Prometheus provides 3 set binary operators that work between instant vectors:

AND (set intersection) — Alert on high error rates, but only if the corresponding total rate is above some threshold.
OR (set union) — Graph one set of series, but fill up missing values from another series.
UNLESS (set diff) — Alert on low disk space, unless it's a read-only filesystem.

Set operators try to find matching series between the left and right side based on identical label sets, unless you provide an on() or ignoring() modifier to specify how matches should be found.

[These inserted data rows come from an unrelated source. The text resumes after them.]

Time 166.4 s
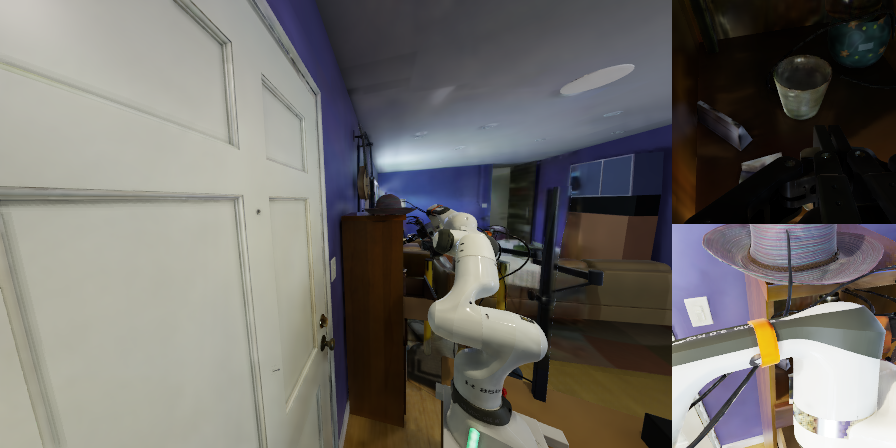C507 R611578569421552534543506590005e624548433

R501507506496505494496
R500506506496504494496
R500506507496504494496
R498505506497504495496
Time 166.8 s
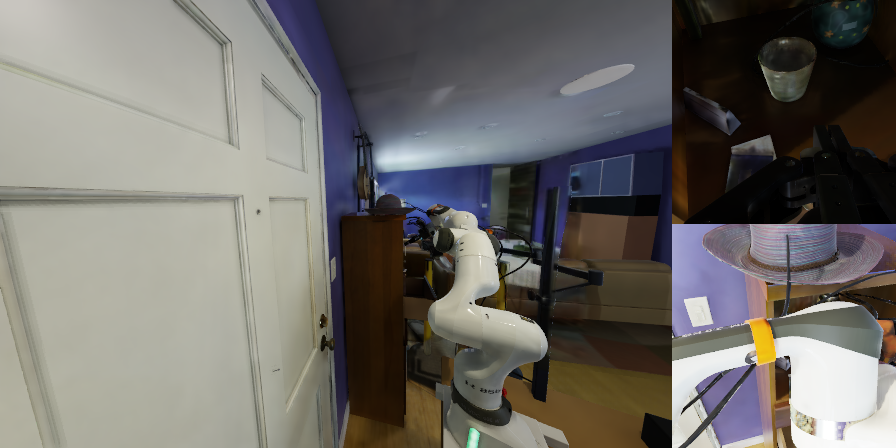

Unlike mathematical operators, there is no group_left() or group_right() modifier for set operators, as set operators always perform many-to-many matching. They always allow matching series from either side to match multiple series on the other side.

Advanced PromQL - Merging sets of time series

For the AND operator, if a match is found, the left-hand-side series becomes part of the output. If no matching series exists on the right, the series is omitted from the output. Let's explore this by selecting any HTTP endpoints that have a 90th percentile latency higher than 50ms (0.05s), but only for the dimensional combinations that receive more than one request per second. Let's use the histogram_quantile() function to calculate the 90th percentile latency for each sub-dimension, then filter the resulting bad latencies out and retain only those that receive more than one request per second:

							histogram_quantile(0.9, rate(demo_api_request_duration_seconds_bucket{job="services"}[5m])) > 0.05
and
rate(demo_api_request_duration_seconds_count{job="services"}[5m]) > 1

Advanced PromQL - Results merging time series

Advanced PromQL - Using the union of sets

Let's build a union of two sets of time series. Prometheus provides the OR set operator and it results in the series from the left-hand side of the operation, as well as any series from the right-hand side which don't have matching label sets on the left. To see this at work, let's list all request rates which are either below 10 or above 30 as follows:

							rate(demo_api_request_duration_seconds_count{job="services"}[5m]) < 10
or
rate(demo_api_request_duration_seconds_count{job="services"}[5m]) > 30

Advanced PromQL - Results union of time series

Advanced PromQL - Thoughts on merging sets

A final note about filtering, as stated before, using value filters and set operations in graphs leads to time series appearing and disappearing depending on whether they match a filter or not at any time step along the graph. Using this kind of filter logic is recommended only for alerting rules.

Exploring the UNLESS operator, which only keeps series from the left-hand side if equivalent label sets do not exist on the right-hand side (the right side "cuts out" elements from the left side), is left for you to explore on your own. You're now able to build set intersections, unions, and differences out of labeled time series.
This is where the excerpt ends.